The DM (Dimensions Mapping) storage format is a new concept that constitutes of dimensionality reduction and promotion of the storage array as defined by dimensions map parameters (see the DM storage specification below). The DM storage array is a PyTorch tensor that can use any of the existing storage formats (Strided, COO) or any of the proposed new storage formats: CSR and DM. The dimensionality of the storage array must not be greater than the dimensionality of the DM array.

DM storage format

The main feature of the DM storage format is to provide an one-to-one mapping between the elements of the "wrapper" array and of the "storage" array when the dimensionalities of the arrays are different. Such mapping of the array elements is realized in between the indices sets of the wrapper and storage arrays and can be described in multiple ways. Our description of the mapping is as follows:

  • shape parameter is a list of wrapper array dimensions. For example, if shape=(3, 4, 5) then the wrapper array is a 3D array with the first dimension having size 3, the second 4, and the last 5.

  • dimensions parameter is a permutation list of wrapper array dimensions. For example, if dimensions=(2, 1, 0) then the first and the last dimensions are considered swapped when applying the dimensions partitioning as decribed below.

  • partitioning parameter is a list of dimensions indices defining the partition of the wrapper array dimensions (after the permutation) to the dimensions of the storage array. The dimensionality of the storage array must be equal to len(partitioning) + 1. For example, if partitioning=(1,) and dimensions=(2, 1, 0) then the dimensionality of the storage array is 2 and the last dimension (with size 5) of the wrapper array is mapped to the first dimension and the rest dimensions (with sizes 4 and 3) to the second dimension of the storage array, respectively. As a result, the shape of the storage array will be (5, 12).

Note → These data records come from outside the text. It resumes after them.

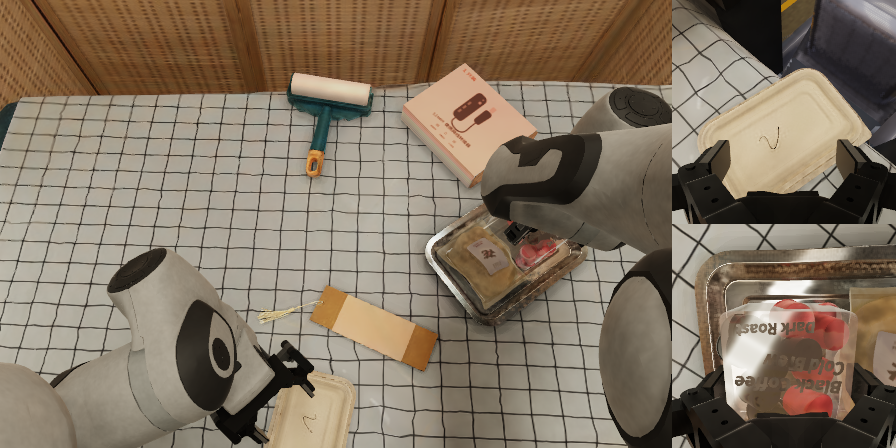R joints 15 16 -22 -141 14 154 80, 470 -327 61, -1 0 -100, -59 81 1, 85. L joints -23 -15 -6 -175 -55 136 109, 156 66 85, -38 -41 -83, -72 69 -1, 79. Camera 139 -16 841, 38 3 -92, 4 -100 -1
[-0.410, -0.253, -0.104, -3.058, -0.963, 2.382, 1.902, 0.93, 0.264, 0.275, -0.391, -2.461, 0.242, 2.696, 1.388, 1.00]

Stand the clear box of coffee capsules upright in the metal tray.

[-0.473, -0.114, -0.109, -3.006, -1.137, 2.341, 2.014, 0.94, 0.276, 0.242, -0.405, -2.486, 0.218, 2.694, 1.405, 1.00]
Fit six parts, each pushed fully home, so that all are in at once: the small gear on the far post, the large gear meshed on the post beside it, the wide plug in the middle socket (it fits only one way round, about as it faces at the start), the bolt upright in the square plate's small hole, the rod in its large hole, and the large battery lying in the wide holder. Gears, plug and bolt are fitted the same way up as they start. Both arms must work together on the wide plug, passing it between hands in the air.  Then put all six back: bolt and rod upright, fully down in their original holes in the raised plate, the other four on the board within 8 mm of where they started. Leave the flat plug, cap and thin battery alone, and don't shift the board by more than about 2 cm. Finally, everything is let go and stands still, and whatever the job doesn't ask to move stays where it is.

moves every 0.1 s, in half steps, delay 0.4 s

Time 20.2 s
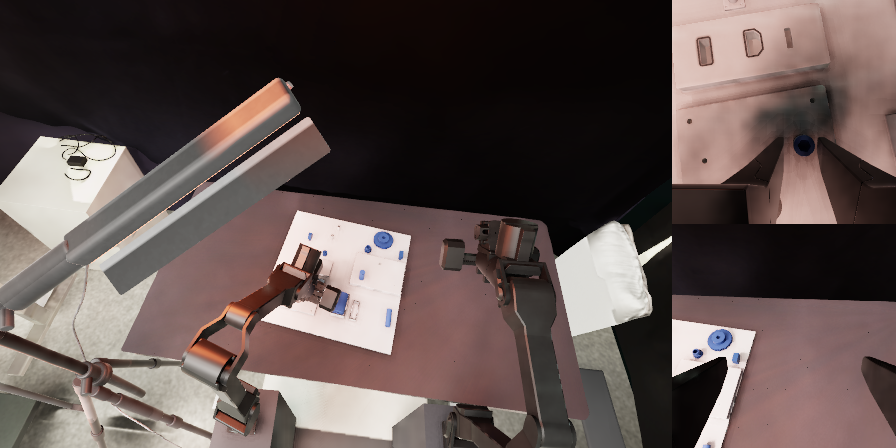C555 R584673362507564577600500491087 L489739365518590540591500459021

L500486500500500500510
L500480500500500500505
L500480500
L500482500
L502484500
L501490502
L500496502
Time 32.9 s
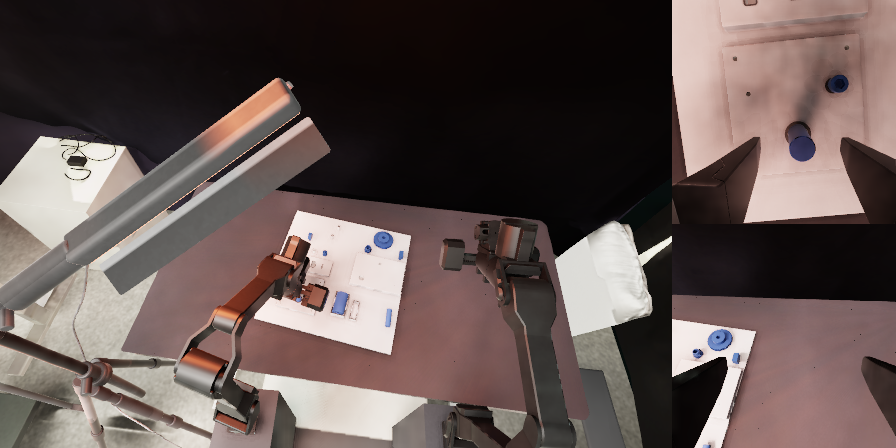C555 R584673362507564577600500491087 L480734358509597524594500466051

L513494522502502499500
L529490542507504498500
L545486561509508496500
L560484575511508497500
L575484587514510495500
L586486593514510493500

While the dimensions and partitioning parameters define the one-to-one mapping between the elements of the wrapper and storage array, internally, the DM storage format uses a different set of the DM storage format parameters: rdimensions, rstrides, and roffset which can be computed from dimensions and partitioning parameters but are more convinient to describe the slicing of DM formatted arrays. The exact definition of these parameters is implemented in the source code of the DM format prototype.

Benefits and perspectives

While CSR format supports more performant Linear Algebra operations with 2D sparse arrays (see the benchmark results in PyTorch PR 44190 description), the DM format provides a method of generalizing 2D CSR formatted arrays to multidimensional arrays. In addition, the DM format allows several new perspectives to multidimensional array representation:

  • no-copy slicing and axis swapping for COO and CSR/CSS tensors.

  • hierarchical storage format: DM tensor can use another DM tensor as an storage array.

  • extending storage formats with restricted dimensioniality (e.g. the CSR format is essentially for 2D arrays only) to arbitrary dimensionality.

Additional materials

A pure Python prototype of DM storage format is provided in GCS package where the dimensions mapping and slicing of DM arrays are implemented and demonstrated on wrapping of storage arrays using various storage formats like Strided, COO, FlatCOO, and CSR. See also Gentle Introduction To GCS that exemplifies the dimensions mapping concepts for CSR storage array in more detail.

Work plan

  • Implement CSR storage format, the implementation exists in the form of PyTorch PR 44190 but it requires some clean up.
  • Implement DM storage format in storage array format agnostic way.

The PyTorch PR 44190 is kept for reference but will be retired eventually.